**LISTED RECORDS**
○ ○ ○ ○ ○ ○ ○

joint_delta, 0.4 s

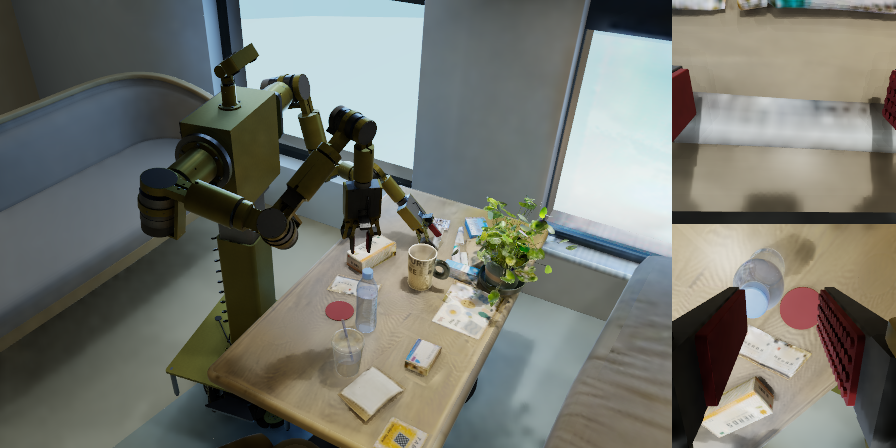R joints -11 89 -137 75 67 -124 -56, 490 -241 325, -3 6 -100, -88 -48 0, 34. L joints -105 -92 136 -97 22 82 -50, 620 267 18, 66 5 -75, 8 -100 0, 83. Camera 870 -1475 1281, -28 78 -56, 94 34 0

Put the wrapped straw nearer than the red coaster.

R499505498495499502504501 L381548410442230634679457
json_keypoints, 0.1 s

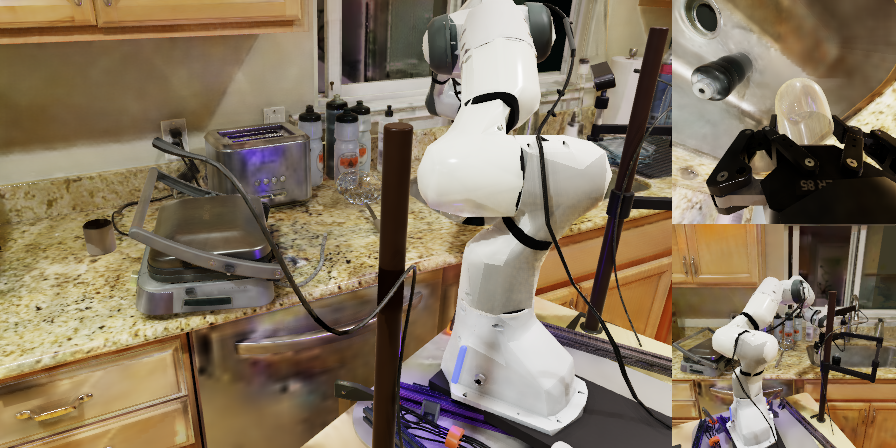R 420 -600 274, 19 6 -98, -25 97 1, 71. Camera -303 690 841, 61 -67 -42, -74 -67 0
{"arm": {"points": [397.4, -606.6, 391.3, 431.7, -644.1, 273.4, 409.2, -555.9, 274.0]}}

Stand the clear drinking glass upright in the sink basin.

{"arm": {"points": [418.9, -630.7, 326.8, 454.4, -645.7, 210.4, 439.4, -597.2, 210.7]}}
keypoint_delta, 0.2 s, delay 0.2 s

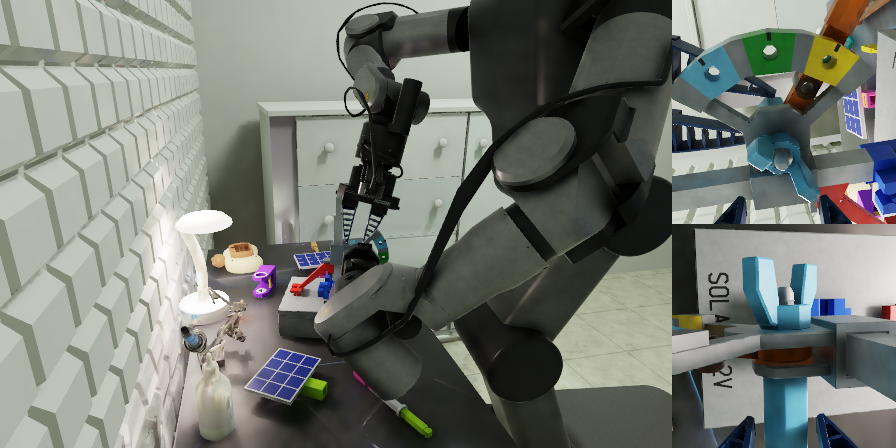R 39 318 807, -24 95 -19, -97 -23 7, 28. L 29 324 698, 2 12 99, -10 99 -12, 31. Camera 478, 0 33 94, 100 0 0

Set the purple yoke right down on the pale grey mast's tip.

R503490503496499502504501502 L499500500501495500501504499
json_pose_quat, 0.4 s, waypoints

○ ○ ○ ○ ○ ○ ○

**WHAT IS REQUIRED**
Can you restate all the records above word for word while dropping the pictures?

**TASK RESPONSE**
joint_delta, 0.4 s

R joints -11 89 -137 75 67 -124 -56, 490 -241 325, -3 6 -100, -88 -48 0, 34. L joints -105 -92 136 -97 22 82 -50, 620 267 18, 66 5 -75, 8 -100 0, 83. Camera 870 -1475 1281, -28 78 -56, 94 34 0

Put the wrapped straw nearer than the red coaster.

R499505498495499502504501 L381548410442230634679457
json_keypoints, 0.1 s

R 420 -600 274, 19 6 -98, -25 97 1, 71. Camera -303 690 841, 61 -67 -42, -74 -67 0
{"arm": {"points": [397.4, -606.6, 391.3, 431.7, -644.1, 273.4, 409.2, -555.9, 274.0]}}

Stand the clear drinking glass upright in the sink basin.

{"arm": {"points": [418.9, -630.7, 326.8, 454.4, -645.7, 210.4, 439.4, -597.2, 210.7]}}
keypoint_delta, 0.2 s, delay 0.2 s

R 39 318 807, -24 95 -19, -97 -23 7, 28. L 29 324 698, 2 12 99, -10 99 -12, 31. Camera 478, 0 33 94, 100 0 0

Set the purple yoke right down on the pale grey mast's tip.

R503490503496499502504501502 L499500500501495500501504499
json_pose_quat, 0.4 s, waypoints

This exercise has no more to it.